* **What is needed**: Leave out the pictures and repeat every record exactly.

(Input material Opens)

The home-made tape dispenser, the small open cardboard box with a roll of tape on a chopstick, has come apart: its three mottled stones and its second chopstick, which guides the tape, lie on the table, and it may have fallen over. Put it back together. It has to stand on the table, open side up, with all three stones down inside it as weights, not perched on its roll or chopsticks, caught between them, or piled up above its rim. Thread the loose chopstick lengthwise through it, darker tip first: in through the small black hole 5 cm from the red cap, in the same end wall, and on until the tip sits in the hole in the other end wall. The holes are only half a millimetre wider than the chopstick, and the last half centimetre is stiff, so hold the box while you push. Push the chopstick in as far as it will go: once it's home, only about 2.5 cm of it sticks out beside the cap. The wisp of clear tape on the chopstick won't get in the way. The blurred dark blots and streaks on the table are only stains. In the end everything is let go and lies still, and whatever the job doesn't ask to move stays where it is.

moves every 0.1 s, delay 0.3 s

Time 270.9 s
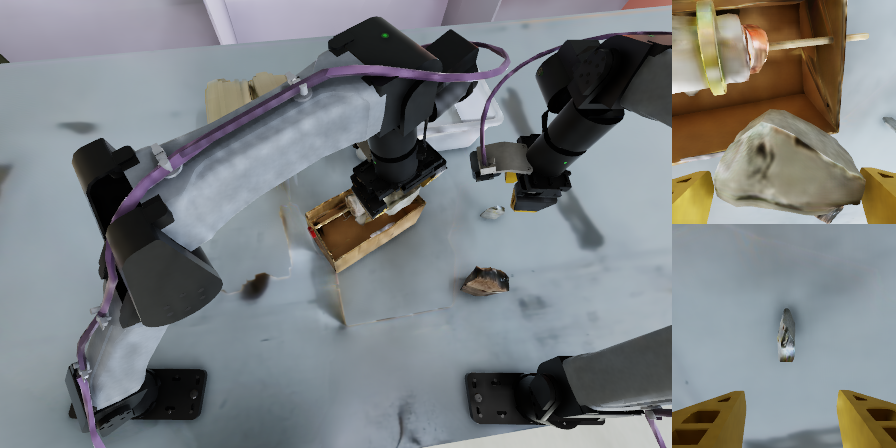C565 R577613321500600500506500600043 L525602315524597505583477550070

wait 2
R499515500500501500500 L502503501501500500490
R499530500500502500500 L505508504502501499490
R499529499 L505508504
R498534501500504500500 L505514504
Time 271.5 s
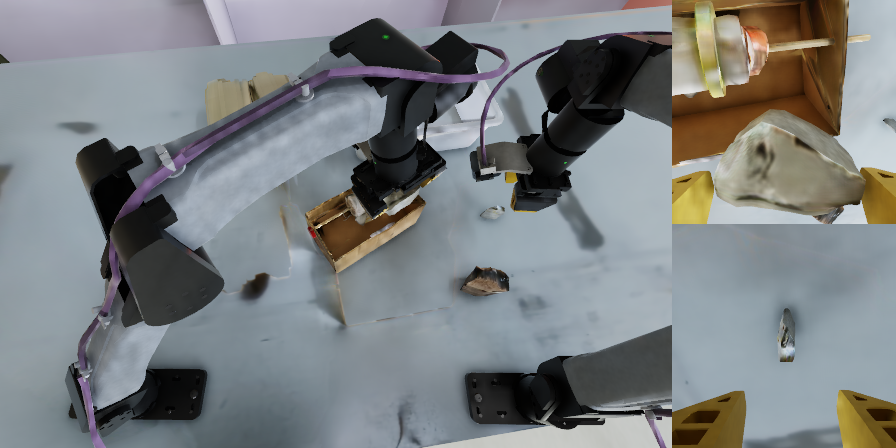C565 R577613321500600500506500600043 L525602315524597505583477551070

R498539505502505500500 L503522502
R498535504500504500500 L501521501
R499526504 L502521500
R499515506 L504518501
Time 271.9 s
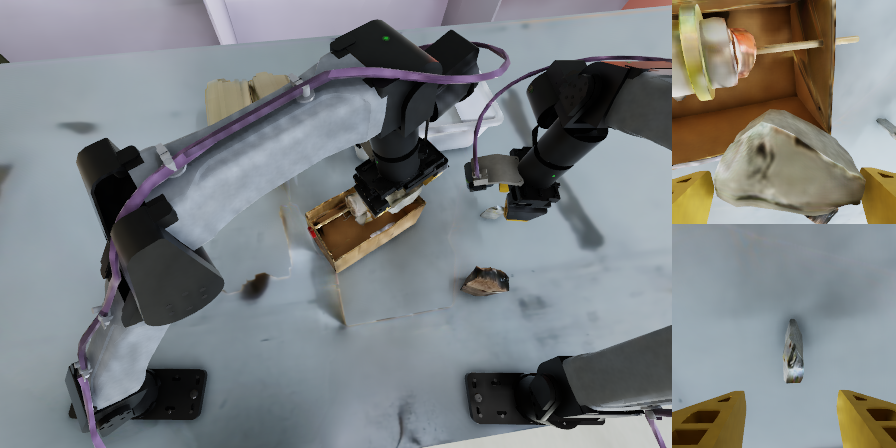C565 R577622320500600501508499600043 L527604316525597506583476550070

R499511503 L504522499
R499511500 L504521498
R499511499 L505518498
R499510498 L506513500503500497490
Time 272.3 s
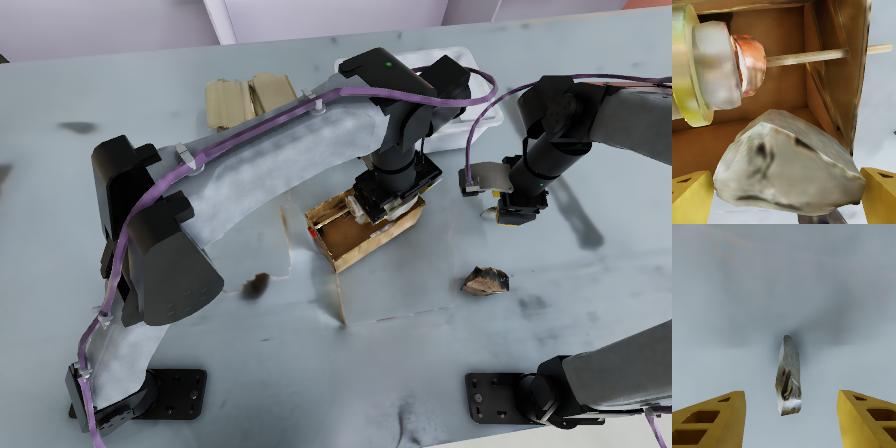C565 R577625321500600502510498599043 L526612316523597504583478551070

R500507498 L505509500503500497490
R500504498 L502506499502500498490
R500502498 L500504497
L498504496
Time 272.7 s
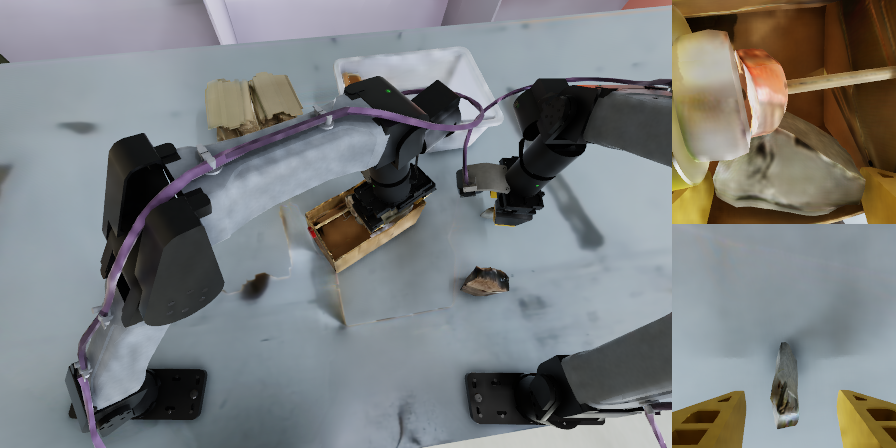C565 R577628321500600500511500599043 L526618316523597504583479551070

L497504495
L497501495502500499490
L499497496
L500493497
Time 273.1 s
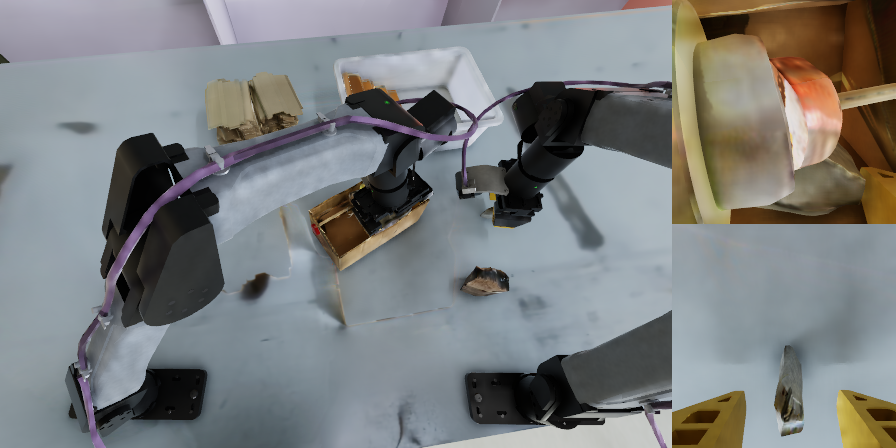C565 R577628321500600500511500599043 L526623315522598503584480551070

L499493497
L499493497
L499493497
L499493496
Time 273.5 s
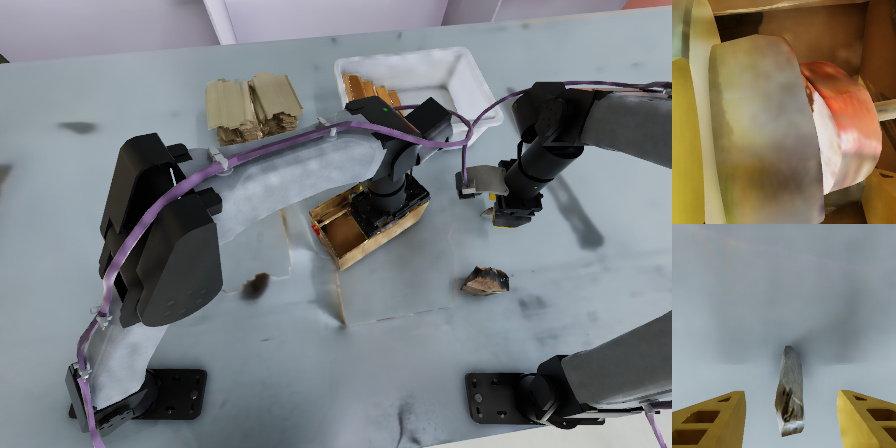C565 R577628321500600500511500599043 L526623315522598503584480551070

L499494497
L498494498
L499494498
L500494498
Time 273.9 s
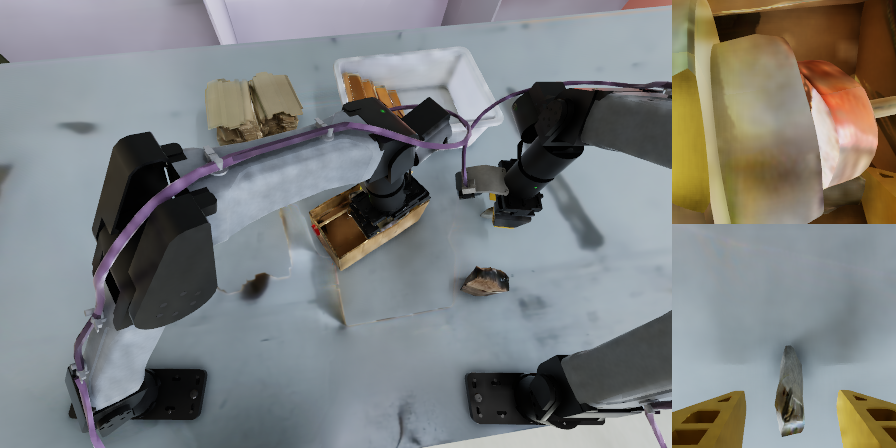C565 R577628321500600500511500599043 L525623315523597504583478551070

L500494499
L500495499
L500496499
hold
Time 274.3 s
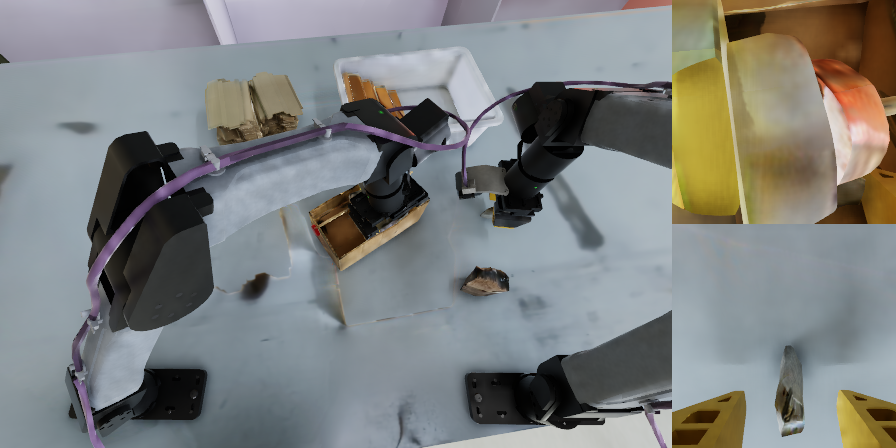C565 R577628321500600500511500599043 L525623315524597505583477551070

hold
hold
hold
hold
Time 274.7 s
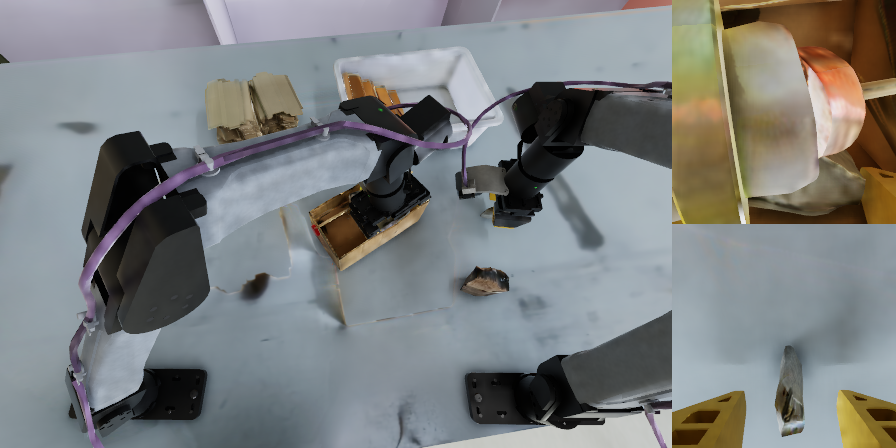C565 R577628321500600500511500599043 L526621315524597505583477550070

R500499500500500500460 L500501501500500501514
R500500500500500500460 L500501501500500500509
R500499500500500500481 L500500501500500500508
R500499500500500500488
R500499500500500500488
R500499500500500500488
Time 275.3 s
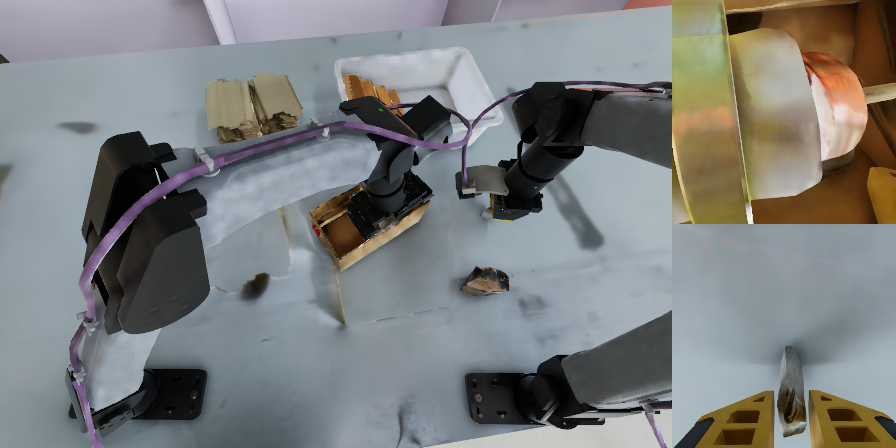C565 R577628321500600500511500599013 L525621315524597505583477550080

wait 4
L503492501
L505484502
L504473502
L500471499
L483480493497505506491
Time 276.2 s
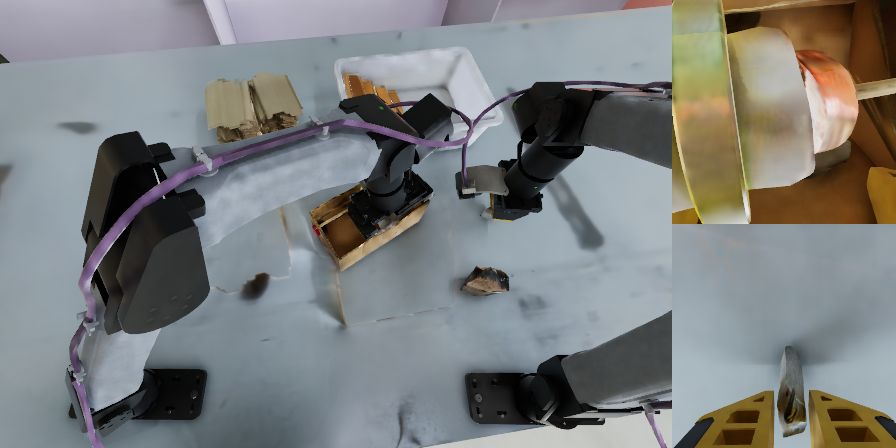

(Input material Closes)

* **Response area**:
The home-made tape dispenser, the small open cardboard box with a roll of tape on a chopstick, has come apart: its three mottled stones and its second chopstick, which guides the tape, lie on the table, and it may have fallen over. Put it back together. It has to stand on the table, open side up, with all three stones down inside it as weights, not perched on its roll or chopsticks, caught between them, or piled up above its rim. Thread the loose chopstick lengthwise through it, darker tip first: in through the small black hole 5 cm from the red cap, in the same end wall, and on until the tip sits in the hole in the other end wall. The holes are only half a millimetre wider than the chopstick, and the last half centimetre is stiff, so hold the box while you push. Push the chopstick in as far as it will go: once it's home, only about 2.5 cm of it sticks out beside the cap. The wisp of clear tape on the chopstick won't get in the way. The blurred dark blots and streaks on the table are only stains. In the end everything is let go and lies still, and whatever the job doesn't ask to move stays where it is.

moves every 0.1 s, delay 0.3 s

Time 270.9 s
C565 R577613321500600500506500600043 L525602315524597505583477550070

wait 2
R499515500500501500500 L502503501501500500490
R499530500500502500500 L505508504502501499490
R499529499 L505508504
R498534501500504500500 L505514504
Time 271.5 s
C565 R577613321500600500506500600043 L525602315524597505583477551070

R498539505502505500500 L503522502
R498535504500504500500 L501521501
R499526504 L502521500
R499515506 L504518501
Time 271.9 s
C565 R577622320500600501508499600043 L527604316525597506583476550070

R499511503 L504522499
R499511500 L504521498
R499511499 L505518498
R499510498 L506513500503500497490
Time 272.3 s
C565 R577625321500600502510498599043 L526612316523597504583478551070

R500507498 L505509500503500497490
R500504498 L502506499502500498490
R500502498 L500504497
L498504496
Time 272.7 s
C565 R577628321500600500511500599043 L526618316523597504583479551070

L497504495
L497501495502500499490
L499497496
L500493497
Time 273.1 s
C565 R577628321500600500511500599043 L526623315522598503584480551070

L499493497
L499493497
L499493497
L499493496
Time 273.5 s
C565 R577628321500600500511500599043 L526623315522598503584480551070

L499494497
L498494498
L499494498
L500494498
Time 273.9 s
C565 R577628321500600500511500599043 L525623315523597504583478551070

L500494499
L500495499
L500496499
hold
Time 274.3 s
C565 R577628321500600500511500599043 L525623315524597505583477551070

hold
hold
hold
hold
Time 274.7 s
C565 R577628321500600500511500599043 L526621315524597505583477550070

R500499500500500500460 L500501501500500501514
R500500500500500500460 L500501501500500500509
R500499500500500500481 L500500501500500500508
R500499500500500500488
R500499500500500500488
R500499500500500500488
Time 275.3 s
C565 R577628321500600500511500599013 L525621315524597505583477550080

wait 4
L503492501
L505484502
L504473502
L500471499
L483480493497505506491
Time 276.2 s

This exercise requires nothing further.